The orbitofrontal cortex (ORB) is situated near the eye socket, in the antero-inferior section of the frontal lobe. It plays a vital role in rewards processing, emotional regulation, and decision-making (Yang et al., 2019; Padoa-Schioppa and Assad, 2006; Salzman and Fusi, 2010; Rolls, 2023). It comprises three distinct subregions: the medial (ORBm), ventrolateral (ORBvl), and lateral (ORBl) parts, each with unique contributions. Research has revealed functional heterogeneity between the ORBm and ORBl in decision-making and visual reversal learning. For instance, rats with ORBm lesions show reduced impulsivity, while rats with ORBl lesions show increased impulsivity (Mar et al., 2011). Inactivation of the ORBl impairs serial visual reversal learning due to perseveration errors, whereas ORBm inactivation enhances it by reducing perseveration (Hervig et al., 2020). Each subregion of the ORB demonstrates unique functions. The ORBm is typically involved in anticipating and evaluating rewards (Critchley and Rolls, 1996; Padoa-Schioppa and Assad, 2006), whereas the ORBl plays a crucial role in processing punishment during rewards-related tasks, with the ORBI’s activation level mirroring punishment severity (O’Doherty et al., 2001). When faced with multiple options, the ORBvl contributes to precise decision-making by relaying information to the dorsomedial striatum (Gore et al., 2023).

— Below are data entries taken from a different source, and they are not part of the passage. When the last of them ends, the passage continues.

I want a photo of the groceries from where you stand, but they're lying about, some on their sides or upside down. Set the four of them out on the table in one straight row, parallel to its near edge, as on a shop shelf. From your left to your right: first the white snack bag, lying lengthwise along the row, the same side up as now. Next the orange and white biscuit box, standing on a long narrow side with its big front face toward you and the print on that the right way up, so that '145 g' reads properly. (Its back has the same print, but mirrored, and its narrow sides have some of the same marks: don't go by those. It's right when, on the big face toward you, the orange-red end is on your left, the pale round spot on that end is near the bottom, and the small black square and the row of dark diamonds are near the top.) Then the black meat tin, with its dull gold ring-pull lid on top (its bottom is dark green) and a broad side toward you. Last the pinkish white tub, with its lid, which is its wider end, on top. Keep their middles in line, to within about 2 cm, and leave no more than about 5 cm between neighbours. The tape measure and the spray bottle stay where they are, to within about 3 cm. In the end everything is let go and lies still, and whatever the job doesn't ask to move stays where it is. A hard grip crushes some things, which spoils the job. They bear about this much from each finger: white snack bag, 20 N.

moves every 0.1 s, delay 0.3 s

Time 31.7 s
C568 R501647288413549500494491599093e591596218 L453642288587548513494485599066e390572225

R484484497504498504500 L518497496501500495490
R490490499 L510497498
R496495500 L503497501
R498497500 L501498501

The ORB fulfills a range of intricate and diverse functions, and its dysregulation has been directly linked to the onset of various psychiatric disorders, such as major depression (Baxter et al., 1987; Sheng et al., 2020; Zhao et al., 2017), schizophrenia (Núñez et al., 2024), parkinsonism (du Plessis et al., 2018), and obsessive-compulsive disorder (OCD) (Beucke et al., 2013). For example, individuals with schizophrenia show a marked decrease in regional cerebral blood flow within the right ORB (Kanahara et al., 2013). Patients with parkinsonism exhibit impaired ORB activation during both rewards anticipation and outcome processing (du Plessis et al., 2018). The connection between OCD and ORB abnormalities has also become increasingly clear. Patients with OCD have been shown to have reduced ORB volumes and higher ORB metabolic rates (Choi et al., 2004; Baxter et al., 1987). Collectively, these findings underscore a strong correlation between ORB abnormalities and the emergence and progression of some disorders, suggesting that the ORB may be a promising target for treatment.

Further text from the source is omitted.